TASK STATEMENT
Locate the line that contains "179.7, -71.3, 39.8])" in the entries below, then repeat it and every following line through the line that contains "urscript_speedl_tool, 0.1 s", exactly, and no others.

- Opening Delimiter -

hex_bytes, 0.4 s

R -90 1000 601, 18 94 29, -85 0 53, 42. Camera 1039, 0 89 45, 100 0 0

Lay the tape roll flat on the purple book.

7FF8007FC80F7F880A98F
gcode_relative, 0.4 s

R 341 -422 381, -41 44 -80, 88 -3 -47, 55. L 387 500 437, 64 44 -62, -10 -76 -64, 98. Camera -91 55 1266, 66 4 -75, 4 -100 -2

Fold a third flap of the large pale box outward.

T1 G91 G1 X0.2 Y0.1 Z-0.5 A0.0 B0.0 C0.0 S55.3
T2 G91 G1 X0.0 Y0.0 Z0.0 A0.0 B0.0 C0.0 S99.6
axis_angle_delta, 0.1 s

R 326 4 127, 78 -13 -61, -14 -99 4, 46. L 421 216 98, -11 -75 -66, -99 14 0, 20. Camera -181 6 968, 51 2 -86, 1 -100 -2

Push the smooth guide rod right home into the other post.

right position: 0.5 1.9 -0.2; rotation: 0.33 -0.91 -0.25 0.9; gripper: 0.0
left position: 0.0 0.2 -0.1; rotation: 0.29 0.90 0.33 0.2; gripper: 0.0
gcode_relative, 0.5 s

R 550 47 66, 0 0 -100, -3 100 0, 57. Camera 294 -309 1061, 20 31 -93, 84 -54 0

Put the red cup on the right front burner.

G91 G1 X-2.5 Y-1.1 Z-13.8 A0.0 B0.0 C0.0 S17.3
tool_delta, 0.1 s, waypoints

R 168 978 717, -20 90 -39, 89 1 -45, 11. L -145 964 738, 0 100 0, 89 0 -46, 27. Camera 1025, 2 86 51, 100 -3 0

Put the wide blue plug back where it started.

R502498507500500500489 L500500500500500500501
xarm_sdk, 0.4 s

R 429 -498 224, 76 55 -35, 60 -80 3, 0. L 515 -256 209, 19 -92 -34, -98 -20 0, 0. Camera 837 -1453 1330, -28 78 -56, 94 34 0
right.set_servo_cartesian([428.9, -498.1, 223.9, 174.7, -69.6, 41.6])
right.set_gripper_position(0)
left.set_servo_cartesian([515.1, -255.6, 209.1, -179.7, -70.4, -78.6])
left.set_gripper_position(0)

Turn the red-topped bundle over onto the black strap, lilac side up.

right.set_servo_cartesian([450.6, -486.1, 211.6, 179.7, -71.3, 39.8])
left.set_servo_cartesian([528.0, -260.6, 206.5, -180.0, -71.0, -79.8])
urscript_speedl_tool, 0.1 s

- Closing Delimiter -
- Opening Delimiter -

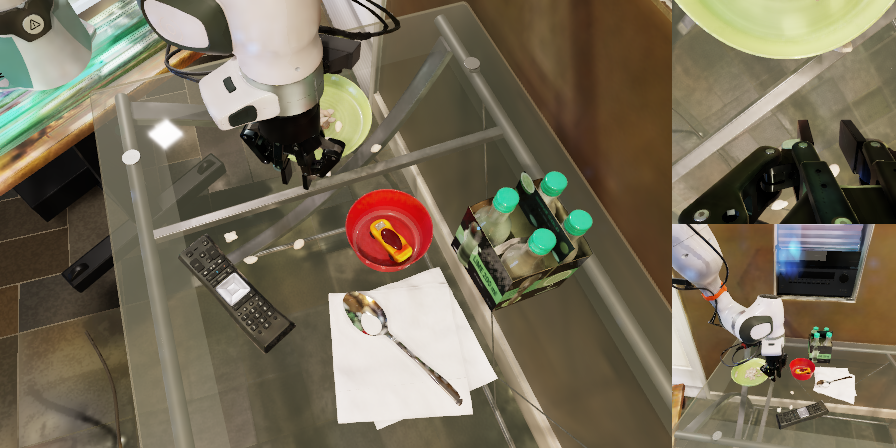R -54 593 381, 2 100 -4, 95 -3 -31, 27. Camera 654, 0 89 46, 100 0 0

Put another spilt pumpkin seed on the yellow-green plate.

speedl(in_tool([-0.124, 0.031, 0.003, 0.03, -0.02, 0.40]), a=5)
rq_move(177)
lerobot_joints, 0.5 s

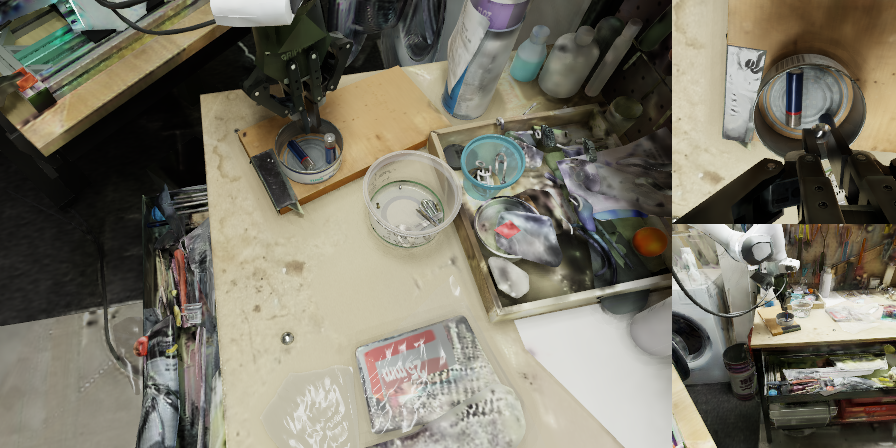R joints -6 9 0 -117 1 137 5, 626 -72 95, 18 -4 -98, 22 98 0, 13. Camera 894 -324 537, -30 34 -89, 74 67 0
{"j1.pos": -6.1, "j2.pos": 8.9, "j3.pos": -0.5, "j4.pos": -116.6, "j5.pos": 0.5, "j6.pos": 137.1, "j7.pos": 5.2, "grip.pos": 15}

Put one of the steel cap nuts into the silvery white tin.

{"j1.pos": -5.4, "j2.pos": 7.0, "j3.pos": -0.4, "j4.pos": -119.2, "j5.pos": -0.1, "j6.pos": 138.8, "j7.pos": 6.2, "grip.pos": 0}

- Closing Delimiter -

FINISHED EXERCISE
right.set_servo_cartesian([450.6, -486.1, 211.6, 179.7, -71.3, 39.8])
left.set_servo_cartesian([528.0, -260.6, 206.5, -180.0, -71.0, -79.8])
urscript_speedl_tool, 0.1 s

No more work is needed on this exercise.